A 16-0 lead didn't mean anything as Oklahoma State charged back before a crowd of 40,108. By the time the Cowboys were done, they had exceeded their season norms for both rushing (267 yards) and passing (229) -- 496 total yards, or 8 yards a snap.
Two daggers stood out: A 45-yard touchdown pass from Bobby Reid to Adarius Bowman with 15 seconds left before halftime, and a 55-yard strike from Reid to D'Juan Woods starting the fourth quarter that set up the go-ahead touchdown.

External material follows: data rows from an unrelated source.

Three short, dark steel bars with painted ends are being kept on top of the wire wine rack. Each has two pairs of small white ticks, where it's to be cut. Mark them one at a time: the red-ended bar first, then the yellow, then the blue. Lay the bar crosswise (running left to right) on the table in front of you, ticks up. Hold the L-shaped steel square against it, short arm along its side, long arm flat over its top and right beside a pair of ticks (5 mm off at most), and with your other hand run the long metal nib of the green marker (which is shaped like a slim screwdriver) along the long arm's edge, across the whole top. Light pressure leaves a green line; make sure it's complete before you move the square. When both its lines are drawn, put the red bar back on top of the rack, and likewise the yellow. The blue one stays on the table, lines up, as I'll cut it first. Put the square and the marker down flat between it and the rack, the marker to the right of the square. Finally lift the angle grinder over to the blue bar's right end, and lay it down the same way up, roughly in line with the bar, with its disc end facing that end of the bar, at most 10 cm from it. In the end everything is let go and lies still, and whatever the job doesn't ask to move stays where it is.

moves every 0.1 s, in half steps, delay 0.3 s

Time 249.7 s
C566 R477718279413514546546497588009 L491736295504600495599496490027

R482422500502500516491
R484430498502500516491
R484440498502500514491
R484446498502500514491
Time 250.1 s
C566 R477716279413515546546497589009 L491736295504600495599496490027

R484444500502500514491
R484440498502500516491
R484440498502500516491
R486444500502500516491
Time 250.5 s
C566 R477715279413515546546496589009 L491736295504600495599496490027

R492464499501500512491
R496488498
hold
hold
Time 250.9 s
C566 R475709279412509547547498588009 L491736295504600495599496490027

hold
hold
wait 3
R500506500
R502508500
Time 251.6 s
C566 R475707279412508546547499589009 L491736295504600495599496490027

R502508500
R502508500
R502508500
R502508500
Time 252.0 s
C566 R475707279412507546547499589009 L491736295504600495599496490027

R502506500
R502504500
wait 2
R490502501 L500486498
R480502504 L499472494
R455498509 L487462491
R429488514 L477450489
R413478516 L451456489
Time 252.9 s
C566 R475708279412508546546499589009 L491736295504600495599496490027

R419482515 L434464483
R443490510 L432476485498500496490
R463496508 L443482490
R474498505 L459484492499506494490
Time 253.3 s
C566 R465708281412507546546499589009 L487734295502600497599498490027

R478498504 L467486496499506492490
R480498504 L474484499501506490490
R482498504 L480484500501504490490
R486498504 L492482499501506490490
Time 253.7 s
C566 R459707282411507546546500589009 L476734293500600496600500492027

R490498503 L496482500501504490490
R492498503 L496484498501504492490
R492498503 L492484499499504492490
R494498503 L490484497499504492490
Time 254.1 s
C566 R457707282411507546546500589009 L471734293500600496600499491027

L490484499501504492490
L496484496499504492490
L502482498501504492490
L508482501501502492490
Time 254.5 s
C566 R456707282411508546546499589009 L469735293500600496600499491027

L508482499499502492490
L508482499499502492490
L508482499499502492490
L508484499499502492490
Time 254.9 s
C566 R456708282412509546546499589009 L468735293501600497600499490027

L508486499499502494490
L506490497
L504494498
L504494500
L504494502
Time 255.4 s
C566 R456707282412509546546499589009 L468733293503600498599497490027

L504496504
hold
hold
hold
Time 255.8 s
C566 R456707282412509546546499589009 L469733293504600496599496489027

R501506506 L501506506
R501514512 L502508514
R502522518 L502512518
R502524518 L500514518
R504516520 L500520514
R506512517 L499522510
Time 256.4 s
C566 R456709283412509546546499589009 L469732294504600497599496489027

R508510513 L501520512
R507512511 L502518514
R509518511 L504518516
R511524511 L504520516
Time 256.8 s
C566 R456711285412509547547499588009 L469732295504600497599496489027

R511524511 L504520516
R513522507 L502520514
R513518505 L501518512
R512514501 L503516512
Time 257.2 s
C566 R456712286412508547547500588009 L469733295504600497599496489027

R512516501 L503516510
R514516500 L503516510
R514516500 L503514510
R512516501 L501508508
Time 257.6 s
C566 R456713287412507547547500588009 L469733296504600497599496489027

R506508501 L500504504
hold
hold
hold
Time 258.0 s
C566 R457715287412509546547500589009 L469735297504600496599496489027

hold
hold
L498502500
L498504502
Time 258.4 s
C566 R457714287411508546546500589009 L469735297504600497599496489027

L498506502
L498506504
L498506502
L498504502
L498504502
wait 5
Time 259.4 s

But the slower punishment came in the form of the "outside zone'' run play that Oklahoma State called over and over. It accounted for a good chunk of the Cowboys' rushing yards against a team that is generally stingy against the run.
"We looked at them on tape and noticed that teams that tried to run between the tackles had a lot of problems,'' OSU offensive coordinator Larry Fedora said. "We felt like we could get the edge on them — and we did.''
Much like some of those aforementioned games, a team found something that worked on the Nebraska defense and kept milking it before the Huskers figured out how to stop it.
NU defensive coordinator Kevin Cosgrove said the Huskers were caught between wanting to double-cover Bowman and Woods and committing enough defenders to stop the run.
"You pick your poison,'' Cosgrove said. "They just did a good job timing things.
"We talked about needing to dominate up front and needing to stay in a rhythm. When we got in that rhythm early, we were good. Then we got out of it, and could never get that back.''
Jordan Congdon kicked a 26-yard field goal on Nebraska's first possession. The Huskers (6-3, 3-2 Big 12) then turned back-to-back OSU turnovers into touchdown runs by I-back Brandon Jackson for their 16-0 lead.
Jackson rushed for a career-high 182 yards on 21 carries. But the junior carried only 10 times after the first quarter as the game changed.
Oklahoma State (5-3, 2-2) scored on its final three possessions of the first half to pull within 23-20. Perrish Cox's 39-yard kickoff return set up the Reid-to-Bowman touchdown pass that swung the momentum.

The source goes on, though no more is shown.